The User Datagram Protocol (UDP) is a connectionless datagram protocol. Like IP, it is a best-effort, unreliable protocol. Reliability is addressed through error detection using a checksum algorithm. UDP is typically used for applications such as streaming media (audio, video, Voice over IP etc.) where on-time arrival is more important than reliability, or for simple query/response applications like DNS lookups, where the overhead of setting up a reliable connection is disproportionately large. Real-time Transport Protocol (RTP) is a datagram protocol that is used over UDP and is designed for real-time data such as streaming media.

The applications at any given network address are distinguished by their TCP or UDP port. By convention, certain well known ports are associated with specific applications.

The TCP/IP model’s transport or host-to-host layer corresponds roughly to the fourth layer in the OSI model, also called the transport layer.

2.4. Application layer

The application layer includes the protocols used by most applications for providing user services or exchanging application data over the network connections established by the lower level protocols. This may include some basic network support services such as routing protocols and host configuration. Examples of application layer protocols include the Hypertext Transfer Protocol (HTTP), the File Transfer Protocol (FTP), the Simple Mail Transfer Protocol (SMTP), and the Dynamic Host Configuration Protocol (DHCP). Data coded according to application layer protocols are encapsulated into transport layer protocol units (such as TCP streams or UDP datagrams), which in turn use lower layer protocols to effect actual data transfer.
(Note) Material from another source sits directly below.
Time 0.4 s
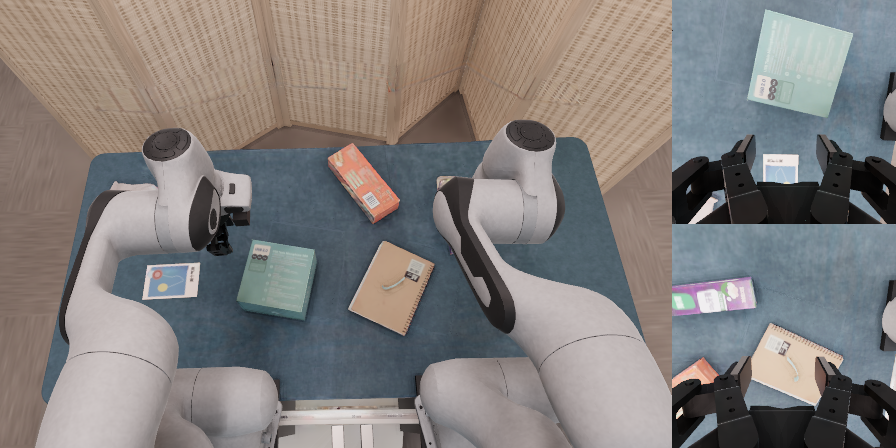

The TCP/IP model does not consider the specifics of formatting and presenting data and does not define additional layers between the application and transport layers as in the OSI model (presentation and session layers). According to the TCP/IP model, such functions are the realm of libraries and application programming interfaces. The application layer in the TCP/IP model is often compared to a combination of the fifth (session), sixth (presentation), and seventh (application) layers of the OSI model.

Application layer protocols are often associated with particular client–server applications, and common services have well-known port numbers reserved by the Internet Assigned Numbers Authority (IANA). For example, the HyperText Transfer Protocol uses server port 80 and Telnet uses server port 23. Clients connecting to a service usually use ephemeral ports, i.e., port numbers assigned only for the duration of the transaction at random or from a specific range configured in the application.

At the application layer, the TCP/IP model distinguishes between user protocols and support protocols. Support protocols provide services to a system of network infrastructure. User protocols are used for actual user applications. For example, FTP is a user protocol and DNS is a support protocol.

Although the applications are usually aware of key qualities of the transport layer connection such as the endpoint IP addresses and port numbers, application layer protocols generally treat the transport layer (and lower) protocols as black boxes which provide a stable network connection across which to communicate. The transport layer and lower-level layers are unconcerned with the specifics of application layer protocols. Routers and switches do not typically examine the encapsulated traffic, rather they just provide a conduit for it. However, some firewall and bandwidth throttling applications use deep packet inspection to interpret application data. An example is the Resource Reservation Protocol (RSVP). It is also sometimes necessary for Applications affected by NAT to consider the application payload.